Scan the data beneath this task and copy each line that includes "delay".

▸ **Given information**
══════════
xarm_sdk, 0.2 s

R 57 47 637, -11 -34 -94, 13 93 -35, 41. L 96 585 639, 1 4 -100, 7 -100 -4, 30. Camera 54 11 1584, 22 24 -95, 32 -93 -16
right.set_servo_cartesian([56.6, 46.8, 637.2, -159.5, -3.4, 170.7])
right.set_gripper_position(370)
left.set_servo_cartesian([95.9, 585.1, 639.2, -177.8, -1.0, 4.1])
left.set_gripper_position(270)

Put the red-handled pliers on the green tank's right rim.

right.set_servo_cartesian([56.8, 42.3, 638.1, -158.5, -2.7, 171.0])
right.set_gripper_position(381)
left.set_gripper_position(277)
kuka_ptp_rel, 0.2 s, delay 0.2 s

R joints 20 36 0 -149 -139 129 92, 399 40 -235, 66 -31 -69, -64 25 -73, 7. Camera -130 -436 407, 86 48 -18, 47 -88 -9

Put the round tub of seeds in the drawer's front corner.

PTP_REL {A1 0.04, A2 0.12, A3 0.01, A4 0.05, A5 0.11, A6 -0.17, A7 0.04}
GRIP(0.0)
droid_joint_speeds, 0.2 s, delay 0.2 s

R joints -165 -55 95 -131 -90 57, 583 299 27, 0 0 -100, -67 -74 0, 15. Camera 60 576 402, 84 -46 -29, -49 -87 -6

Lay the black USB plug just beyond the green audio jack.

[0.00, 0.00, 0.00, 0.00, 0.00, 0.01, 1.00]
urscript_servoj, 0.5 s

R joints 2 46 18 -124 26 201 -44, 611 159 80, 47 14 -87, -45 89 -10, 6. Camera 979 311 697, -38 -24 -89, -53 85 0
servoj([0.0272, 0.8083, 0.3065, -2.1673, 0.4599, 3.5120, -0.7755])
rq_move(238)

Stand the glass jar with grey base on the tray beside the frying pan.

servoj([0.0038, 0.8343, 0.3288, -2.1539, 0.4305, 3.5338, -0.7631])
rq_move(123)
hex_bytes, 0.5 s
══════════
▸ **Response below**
kuka_ptp_rel, 0.2 s, delay 0.2 s
droid_joint_speeds, 0.2 s, delay 0.2 s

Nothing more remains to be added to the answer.